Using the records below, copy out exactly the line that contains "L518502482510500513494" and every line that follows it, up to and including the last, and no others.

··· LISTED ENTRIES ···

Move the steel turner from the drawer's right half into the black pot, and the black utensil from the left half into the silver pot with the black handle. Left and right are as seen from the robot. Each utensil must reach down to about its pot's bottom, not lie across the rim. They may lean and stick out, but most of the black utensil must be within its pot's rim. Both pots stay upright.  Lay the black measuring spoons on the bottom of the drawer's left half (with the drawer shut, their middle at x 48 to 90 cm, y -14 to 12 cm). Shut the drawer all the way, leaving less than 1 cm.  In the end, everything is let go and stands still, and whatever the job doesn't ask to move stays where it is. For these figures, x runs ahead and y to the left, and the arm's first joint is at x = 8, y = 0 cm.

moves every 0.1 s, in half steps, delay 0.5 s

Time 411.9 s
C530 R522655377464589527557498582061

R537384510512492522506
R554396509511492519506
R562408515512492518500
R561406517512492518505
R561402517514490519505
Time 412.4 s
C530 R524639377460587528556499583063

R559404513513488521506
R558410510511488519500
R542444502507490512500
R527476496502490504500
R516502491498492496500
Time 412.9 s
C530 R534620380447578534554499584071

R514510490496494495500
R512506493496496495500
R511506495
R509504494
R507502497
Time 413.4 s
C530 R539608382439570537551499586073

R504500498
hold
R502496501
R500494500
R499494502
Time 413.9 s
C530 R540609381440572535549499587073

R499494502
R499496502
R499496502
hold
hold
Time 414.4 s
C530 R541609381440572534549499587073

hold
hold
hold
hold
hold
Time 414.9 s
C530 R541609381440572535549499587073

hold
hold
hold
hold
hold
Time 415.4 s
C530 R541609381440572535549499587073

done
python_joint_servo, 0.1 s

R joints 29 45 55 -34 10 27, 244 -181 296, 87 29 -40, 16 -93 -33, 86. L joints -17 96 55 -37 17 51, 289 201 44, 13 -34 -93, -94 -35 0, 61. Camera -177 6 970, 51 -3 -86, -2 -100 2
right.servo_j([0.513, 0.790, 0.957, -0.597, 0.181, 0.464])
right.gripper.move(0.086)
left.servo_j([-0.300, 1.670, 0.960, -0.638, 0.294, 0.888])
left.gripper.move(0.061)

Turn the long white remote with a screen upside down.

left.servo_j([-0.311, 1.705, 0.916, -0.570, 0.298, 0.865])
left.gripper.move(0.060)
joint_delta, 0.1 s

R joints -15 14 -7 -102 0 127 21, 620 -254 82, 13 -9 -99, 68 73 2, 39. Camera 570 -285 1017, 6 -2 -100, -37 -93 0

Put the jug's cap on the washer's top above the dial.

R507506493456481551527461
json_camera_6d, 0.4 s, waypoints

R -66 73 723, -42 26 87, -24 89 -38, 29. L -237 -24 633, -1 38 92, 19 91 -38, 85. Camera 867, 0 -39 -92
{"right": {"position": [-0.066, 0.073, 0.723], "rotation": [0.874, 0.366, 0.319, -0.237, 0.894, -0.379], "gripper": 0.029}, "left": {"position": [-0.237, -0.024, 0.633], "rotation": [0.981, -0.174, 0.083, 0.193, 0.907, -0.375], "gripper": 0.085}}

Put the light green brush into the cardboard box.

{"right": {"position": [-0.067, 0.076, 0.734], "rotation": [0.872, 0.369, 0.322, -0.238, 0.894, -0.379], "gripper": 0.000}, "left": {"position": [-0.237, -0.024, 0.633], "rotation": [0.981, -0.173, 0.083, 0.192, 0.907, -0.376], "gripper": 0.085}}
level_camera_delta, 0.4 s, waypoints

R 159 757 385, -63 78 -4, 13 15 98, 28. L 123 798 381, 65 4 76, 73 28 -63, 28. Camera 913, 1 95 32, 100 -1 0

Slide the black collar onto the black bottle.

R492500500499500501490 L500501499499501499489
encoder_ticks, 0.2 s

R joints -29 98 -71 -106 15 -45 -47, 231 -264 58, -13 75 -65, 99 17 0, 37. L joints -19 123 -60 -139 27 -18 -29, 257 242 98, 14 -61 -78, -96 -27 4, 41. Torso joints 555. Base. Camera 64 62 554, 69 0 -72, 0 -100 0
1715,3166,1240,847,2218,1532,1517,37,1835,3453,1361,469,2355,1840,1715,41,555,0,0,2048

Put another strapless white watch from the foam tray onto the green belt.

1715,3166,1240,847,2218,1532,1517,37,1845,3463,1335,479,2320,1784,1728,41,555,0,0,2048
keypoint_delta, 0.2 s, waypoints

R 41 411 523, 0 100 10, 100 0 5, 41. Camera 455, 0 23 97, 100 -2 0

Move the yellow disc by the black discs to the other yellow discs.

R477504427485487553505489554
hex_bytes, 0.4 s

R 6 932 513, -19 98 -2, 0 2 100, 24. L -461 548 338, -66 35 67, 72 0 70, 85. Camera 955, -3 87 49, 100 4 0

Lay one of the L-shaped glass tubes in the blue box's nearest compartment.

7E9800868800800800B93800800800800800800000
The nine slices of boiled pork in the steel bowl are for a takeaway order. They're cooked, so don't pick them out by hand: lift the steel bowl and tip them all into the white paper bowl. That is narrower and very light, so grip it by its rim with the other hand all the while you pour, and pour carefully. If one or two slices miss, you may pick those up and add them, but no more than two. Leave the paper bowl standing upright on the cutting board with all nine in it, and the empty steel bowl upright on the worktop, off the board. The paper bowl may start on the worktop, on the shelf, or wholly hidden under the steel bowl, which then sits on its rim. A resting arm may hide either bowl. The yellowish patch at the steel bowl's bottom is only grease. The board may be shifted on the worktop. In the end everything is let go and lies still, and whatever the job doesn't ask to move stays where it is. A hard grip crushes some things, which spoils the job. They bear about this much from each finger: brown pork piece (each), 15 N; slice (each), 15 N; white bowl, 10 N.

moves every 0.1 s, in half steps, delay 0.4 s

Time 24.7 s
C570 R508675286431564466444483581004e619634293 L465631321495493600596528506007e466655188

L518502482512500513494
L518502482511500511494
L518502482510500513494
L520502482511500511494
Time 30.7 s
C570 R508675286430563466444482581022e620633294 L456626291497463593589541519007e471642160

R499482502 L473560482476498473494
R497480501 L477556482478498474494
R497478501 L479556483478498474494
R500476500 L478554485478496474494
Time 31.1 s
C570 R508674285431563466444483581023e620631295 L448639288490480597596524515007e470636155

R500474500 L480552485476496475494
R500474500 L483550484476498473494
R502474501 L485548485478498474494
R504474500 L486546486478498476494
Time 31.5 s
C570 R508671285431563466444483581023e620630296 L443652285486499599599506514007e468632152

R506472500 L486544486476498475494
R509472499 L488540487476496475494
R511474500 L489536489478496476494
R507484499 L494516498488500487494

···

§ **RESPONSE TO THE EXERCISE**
L518502482510500513494
L520502482511500511494
Time 30.7 s
C570 R508675286430563466444482581022e620633294 L456626291497463593589541519007e471642160

R499482502 L473560482476498473494
R497480501 L477556482478498474494
R497478501 L479556483478498474494
R500476500 L478554485478496474494
Time 31.1 s
C570 R508674285431563466444483581023e620631295 L448639288490480597596524515007e470636155

R500474500 L480552485476496475494
R500474500 L483550484476498473494
R502474501 L485548485478498474494
R504474500 L486546486478498476494
Time 31.5 s
C570 R508671285431563466444483581023e620630296 L443652285486499599599506514007e468632152

R506472500 L486544486476498475494
R509472499 L488540487476496475494
R511474500 L489536489478496476494
R507484499 L494516498488500487494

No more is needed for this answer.